ENVIRONMENT

Sowing seeds to bust dust

BHP has engaged the services of Indigenous-owned business’ Yurra and IBN Services in Port Hedland to get the right plant mixes for planned vegetation barriers that will hopefully capture dust and improve air quality in the town’s dusty West End.

 Image supplied by BHP

Image supplied by BHP

As part of the scope of BHP's Pilbara air quality program the miner is working with Curtin University and Greening Australia to establish a dust barrier between its operations and the community in and around Port Hedland, after years of dust emissions from stockpiles at Nelson Point.

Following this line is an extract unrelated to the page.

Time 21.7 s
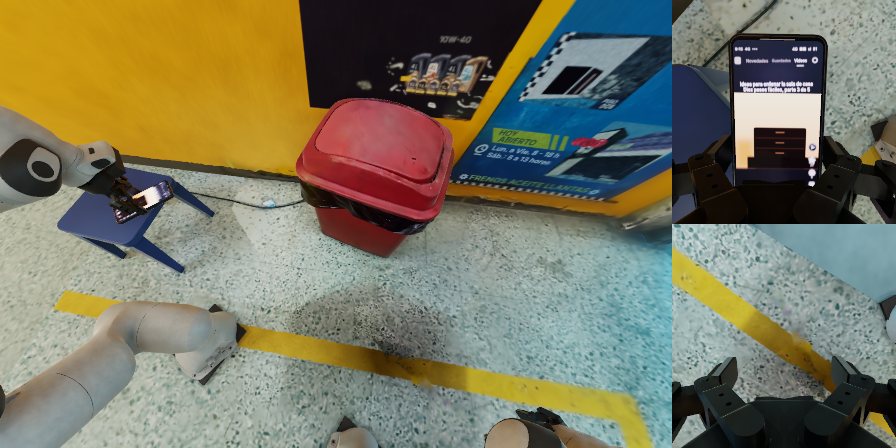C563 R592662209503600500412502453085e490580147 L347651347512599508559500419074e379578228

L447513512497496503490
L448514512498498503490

Concerns about the dust's impact on public health were first raised by Western Australia's Environmental Protection Authority in 2009.

A dust management taskforce was set up by Colin Barnett's Liberal government which concluded seven years later that there was sufficient evidence of negative effects on human health from dust to warrant action.

In 2018 the WA government handed control of dust monitoring to the Department of Water and Environmental Regulation.

Two years later the government approved a $200 million industry-funded voluntary buyback scheme for homes in the West End.

BHP promised to spend $300 million over five years to minimise dust emissions.

That includes $130 million to build a 2km long, 30m high fence upwind of the ore stockpiles at the loading facilities on Finucane Island and Nelson Point to reduce the wind speed going across the top of the ore stockpiles, so dust does not blow into town.

Phase one of the Pilbara air quality program involved planting about 80,000 seedlings specifically selected by IBN.

Another 80,000 seedlings are planned in phase 2, which is scheduled to begin in the coming months.

BHP hopes that as the plants grow and develop, they will create a natural dust barrier between its operations and the community.

IBN Services manager Evelyn Kroczek said it was an important contract for the business.

"We're very involved with the land and the country and we want to help look after it," she said.

Yurra has been contracted to manage ground works.

Yurra manager Justin Bryne said the company was working with Greening Australia to formulate the design and look at the plant mixes.

"We chose what we thought would grow well," he said

"We're also providing the local supervision as well as the project management."